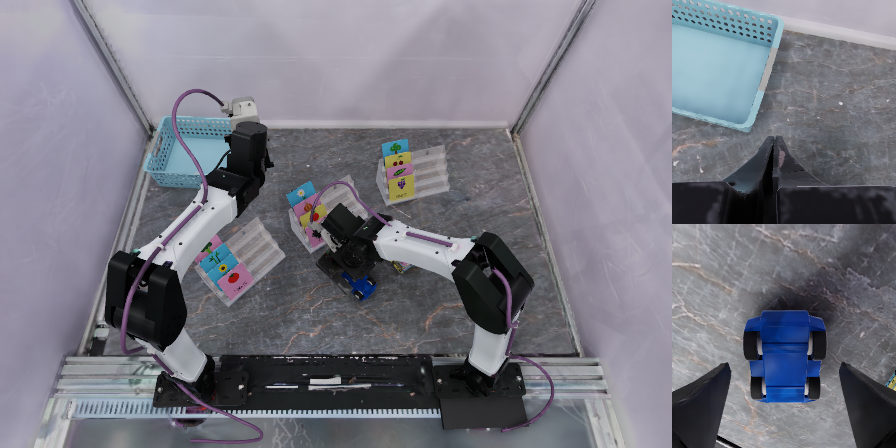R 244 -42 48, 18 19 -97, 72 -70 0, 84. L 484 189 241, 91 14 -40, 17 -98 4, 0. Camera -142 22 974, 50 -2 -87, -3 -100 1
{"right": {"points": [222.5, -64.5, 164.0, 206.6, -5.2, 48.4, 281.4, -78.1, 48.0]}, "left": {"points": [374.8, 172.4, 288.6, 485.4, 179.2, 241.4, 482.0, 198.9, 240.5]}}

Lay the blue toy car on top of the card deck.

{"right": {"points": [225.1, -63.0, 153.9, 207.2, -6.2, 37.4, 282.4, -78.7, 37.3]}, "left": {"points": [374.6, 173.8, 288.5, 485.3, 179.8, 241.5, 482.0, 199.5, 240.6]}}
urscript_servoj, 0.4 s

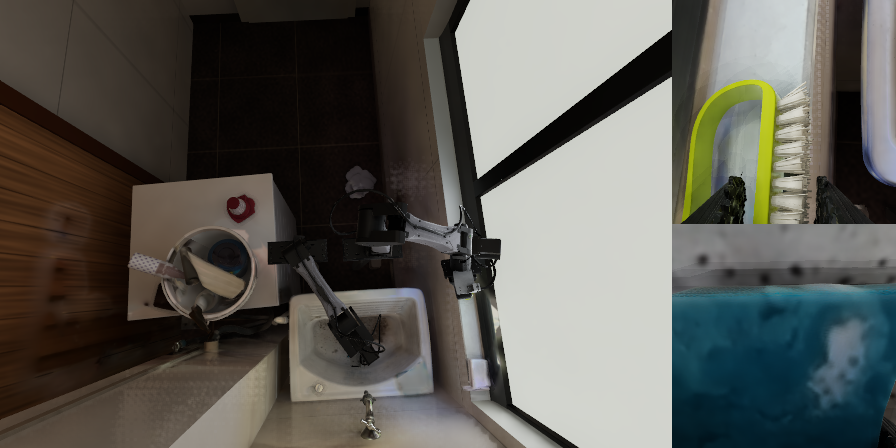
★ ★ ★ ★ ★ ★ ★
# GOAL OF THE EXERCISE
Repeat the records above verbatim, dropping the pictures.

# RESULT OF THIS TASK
R 244 -42 48, 18 19 -97, 72 -70 0, 84. L 484 189 241, 91 14 -40, 17 -98 4, 0. Camera -142 22 974, 50 -2 -87, -3 -100 1
{"right": {"points": [222.5, -64.5, 164.0, 206.6, -5.2, 48.4, 281.4, -78.1, 48.0]}, "left": {"points": [374.8, 172.4, 288.6, 485.4, 179.2, 241.4, 482.0, 198.9, 240.5]}}

Lay the blue toy car on top of the card deck.

{"right": {"points": [225.1, -63.0, 153.9, 207.2, -6.2, 37.4, 282.4, -78.7, 37.3]}, "left": {"points": [374.6, 173.8, 288.5, 485.3, 179.8, 241.5, 482.0, 199.5, 240.6]}}
urscript_servoj, 0.4 s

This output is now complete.